Williams, Perry Compete for USAMRDC Best Warrior NCO, Soldier of the Year
Williams out with injury, Perry Tops Soldiers
The U.S. Army Institute of Surgical Research (ISR) Non-commissioned Officer of the Year and Soldier of the Year award winners at Joint Base San Antonio-Fort Sam Houston were among a dozen competitors vying for the title of U.S. Army Medical Research and Development Command (MRDC) Best Warrior NCO and Soldier of the Year during a competition last month. Sgt. Gerald Williams and Spc. Colin Perry, 2022 ISR NCO and Soldier of the Year, respectively, both Medical Laboratory Specialists (68K) competed in a grueling week-long competition alongside MRDC's best NCOs and Soldiers on March 1-4. The competition tested the competitor's soldiering skills, both physically and mentally.
Competing at the junior enlisted level, Perry, a native of Kailua, Hawaii, took the top MRDC honors.
"Winning was a great honor and I am proud to have been able to represent the ISR," said Perry. "It was a great experience. I had a lot of fun and I was able to sharpen a lot of my skills."
Reflecting back on the competition, Perry said it was very tough, both mentally and physically.
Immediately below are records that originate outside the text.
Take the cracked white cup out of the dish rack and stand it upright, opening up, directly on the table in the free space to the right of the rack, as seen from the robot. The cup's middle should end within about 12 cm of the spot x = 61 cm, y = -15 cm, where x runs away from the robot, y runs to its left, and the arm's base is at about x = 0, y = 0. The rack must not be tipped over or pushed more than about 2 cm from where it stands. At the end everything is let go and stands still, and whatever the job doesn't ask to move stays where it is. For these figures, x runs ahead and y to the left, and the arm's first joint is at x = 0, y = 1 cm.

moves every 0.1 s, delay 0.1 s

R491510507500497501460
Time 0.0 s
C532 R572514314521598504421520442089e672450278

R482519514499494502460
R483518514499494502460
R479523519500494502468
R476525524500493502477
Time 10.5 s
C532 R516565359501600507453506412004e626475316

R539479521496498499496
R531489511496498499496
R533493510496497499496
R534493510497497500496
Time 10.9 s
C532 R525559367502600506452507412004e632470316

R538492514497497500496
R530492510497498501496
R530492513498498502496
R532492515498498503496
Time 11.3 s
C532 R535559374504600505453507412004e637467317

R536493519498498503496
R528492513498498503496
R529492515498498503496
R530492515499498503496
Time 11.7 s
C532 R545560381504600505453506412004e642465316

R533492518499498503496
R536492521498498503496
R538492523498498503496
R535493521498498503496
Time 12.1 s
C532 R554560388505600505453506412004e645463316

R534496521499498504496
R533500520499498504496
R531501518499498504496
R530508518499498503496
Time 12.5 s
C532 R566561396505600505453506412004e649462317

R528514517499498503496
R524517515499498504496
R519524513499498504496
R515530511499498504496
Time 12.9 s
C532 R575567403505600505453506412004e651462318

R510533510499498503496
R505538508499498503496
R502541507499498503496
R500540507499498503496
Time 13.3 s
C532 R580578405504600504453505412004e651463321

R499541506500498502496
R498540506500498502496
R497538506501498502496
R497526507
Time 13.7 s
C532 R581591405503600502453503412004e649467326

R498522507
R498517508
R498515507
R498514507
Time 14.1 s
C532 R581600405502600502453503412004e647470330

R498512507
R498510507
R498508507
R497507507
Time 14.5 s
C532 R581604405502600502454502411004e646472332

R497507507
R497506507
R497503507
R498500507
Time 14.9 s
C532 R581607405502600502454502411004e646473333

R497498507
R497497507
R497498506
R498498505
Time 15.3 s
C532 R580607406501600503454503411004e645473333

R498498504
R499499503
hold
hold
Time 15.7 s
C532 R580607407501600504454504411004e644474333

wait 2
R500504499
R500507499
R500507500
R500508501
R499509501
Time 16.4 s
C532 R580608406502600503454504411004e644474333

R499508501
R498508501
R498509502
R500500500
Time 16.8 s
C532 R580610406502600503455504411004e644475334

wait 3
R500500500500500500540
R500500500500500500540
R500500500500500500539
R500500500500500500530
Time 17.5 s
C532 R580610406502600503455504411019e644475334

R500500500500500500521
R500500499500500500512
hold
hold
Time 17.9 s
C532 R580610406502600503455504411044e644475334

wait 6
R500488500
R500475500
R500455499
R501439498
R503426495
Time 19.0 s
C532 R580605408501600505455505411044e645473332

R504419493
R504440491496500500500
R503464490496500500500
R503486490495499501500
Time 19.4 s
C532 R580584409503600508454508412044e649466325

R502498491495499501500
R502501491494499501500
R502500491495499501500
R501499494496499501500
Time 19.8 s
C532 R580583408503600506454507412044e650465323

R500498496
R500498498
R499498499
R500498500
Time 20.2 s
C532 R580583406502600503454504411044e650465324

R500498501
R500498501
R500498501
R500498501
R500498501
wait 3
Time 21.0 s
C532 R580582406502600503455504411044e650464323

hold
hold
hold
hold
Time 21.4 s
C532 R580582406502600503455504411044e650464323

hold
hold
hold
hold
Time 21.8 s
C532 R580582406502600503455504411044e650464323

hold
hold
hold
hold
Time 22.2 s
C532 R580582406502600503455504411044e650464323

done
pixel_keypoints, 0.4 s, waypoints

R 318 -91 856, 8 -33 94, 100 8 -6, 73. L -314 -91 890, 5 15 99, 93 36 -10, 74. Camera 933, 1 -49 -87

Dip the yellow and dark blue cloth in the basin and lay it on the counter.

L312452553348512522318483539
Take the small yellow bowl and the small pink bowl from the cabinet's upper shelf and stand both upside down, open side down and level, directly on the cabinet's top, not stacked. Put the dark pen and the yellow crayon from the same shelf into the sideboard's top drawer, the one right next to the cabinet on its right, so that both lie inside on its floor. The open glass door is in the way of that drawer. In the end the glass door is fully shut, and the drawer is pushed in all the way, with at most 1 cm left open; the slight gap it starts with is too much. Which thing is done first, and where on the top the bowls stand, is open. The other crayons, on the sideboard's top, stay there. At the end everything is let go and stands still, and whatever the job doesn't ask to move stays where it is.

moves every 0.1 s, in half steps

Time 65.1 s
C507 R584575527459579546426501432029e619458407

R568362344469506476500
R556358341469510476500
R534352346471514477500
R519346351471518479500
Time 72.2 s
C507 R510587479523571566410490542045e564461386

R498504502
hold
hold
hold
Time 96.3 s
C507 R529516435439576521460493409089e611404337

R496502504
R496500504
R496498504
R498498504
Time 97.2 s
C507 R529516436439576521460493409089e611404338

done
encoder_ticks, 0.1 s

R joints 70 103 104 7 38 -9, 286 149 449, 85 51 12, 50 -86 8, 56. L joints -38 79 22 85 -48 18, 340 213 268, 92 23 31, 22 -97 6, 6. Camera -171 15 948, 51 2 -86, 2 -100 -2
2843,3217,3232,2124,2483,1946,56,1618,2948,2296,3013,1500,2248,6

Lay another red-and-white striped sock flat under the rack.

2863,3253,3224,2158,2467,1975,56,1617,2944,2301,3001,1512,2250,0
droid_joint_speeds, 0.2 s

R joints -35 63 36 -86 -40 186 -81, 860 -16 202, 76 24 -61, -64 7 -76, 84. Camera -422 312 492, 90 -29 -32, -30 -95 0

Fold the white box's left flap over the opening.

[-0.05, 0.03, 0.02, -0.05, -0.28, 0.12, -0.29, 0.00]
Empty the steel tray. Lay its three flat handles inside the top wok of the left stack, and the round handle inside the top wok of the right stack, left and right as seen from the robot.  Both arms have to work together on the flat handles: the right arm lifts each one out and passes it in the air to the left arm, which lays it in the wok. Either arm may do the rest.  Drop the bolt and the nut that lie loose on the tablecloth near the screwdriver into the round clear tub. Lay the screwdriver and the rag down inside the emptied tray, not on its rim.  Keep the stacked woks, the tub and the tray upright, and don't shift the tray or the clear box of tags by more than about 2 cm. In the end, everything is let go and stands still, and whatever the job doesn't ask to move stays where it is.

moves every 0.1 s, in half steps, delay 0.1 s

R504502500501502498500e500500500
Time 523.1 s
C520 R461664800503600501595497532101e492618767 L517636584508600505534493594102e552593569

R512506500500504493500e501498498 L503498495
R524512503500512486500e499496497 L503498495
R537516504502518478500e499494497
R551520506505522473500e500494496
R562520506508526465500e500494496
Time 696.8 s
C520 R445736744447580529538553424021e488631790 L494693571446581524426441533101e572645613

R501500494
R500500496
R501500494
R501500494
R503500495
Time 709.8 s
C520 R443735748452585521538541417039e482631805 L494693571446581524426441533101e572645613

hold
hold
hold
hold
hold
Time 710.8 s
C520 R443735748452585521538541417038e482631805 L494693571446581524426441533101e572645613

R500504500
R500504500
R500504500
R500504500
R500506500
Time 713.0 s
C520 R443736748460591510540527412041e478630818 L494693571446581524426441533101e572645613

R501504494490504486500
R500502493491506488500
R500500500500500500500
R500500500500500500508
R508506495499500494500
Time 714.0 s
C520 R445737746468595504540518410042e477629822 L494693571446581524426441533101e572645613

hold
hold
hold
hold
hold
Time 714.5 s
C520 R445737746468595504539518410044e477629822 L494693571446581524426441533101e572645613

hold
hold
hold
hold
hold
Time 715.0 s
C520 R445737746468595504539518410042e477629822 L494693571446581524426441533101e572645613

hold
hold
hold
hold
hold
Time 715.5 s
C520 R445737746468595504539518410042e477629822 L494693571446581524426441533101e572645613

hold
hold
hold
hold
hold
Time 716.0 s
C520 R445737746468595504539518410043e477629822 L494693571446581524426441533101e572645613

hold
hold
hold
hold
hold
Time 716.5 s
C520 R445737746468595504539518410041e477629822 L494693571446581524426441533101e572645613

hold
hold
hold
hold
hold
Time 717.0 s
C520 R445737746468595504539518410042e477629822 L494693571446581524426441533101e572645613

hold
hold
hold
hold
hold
He also said the competitors were very tough.
"There was a very high level of competition in all of the events," he said. "Overall, even though it was very tough I still had a lot of fun and I was able to make some great connections for the future."
During the third event of the first day, Williams, who hails from Columbus, Georgia, withdrew from the competition due to an injury.
"It was disappointing to get hurt during the third event of the MRDC competition," said Williams. "I feel like I had a legitimate chance of winning, so the injury was a humbling experience for me."
Said Williams, who will be assigned overseas later this year, "I may try to compete in the Regional Health Command Europe's competition as I PCS [permanent change of station] to Germany in a couple of months.
Before competing at the headquarters level, Williams and Perry participated against their peers at the ISR. Williams, who has been in the Army for seven years and at the ISR for two, said he prepared mentally and physically for the competition.
"I attended mock boards held by my seniors and peers," said Williams. "I also increased cardio and strength training for a couple of weeks, but gave myself enough days before the competition to rest and recover."
Williams feels that earning the ISR NCO of the Year demonstrates that he's always ready to compete when called upon and will do his best to set a good example for his subordinates.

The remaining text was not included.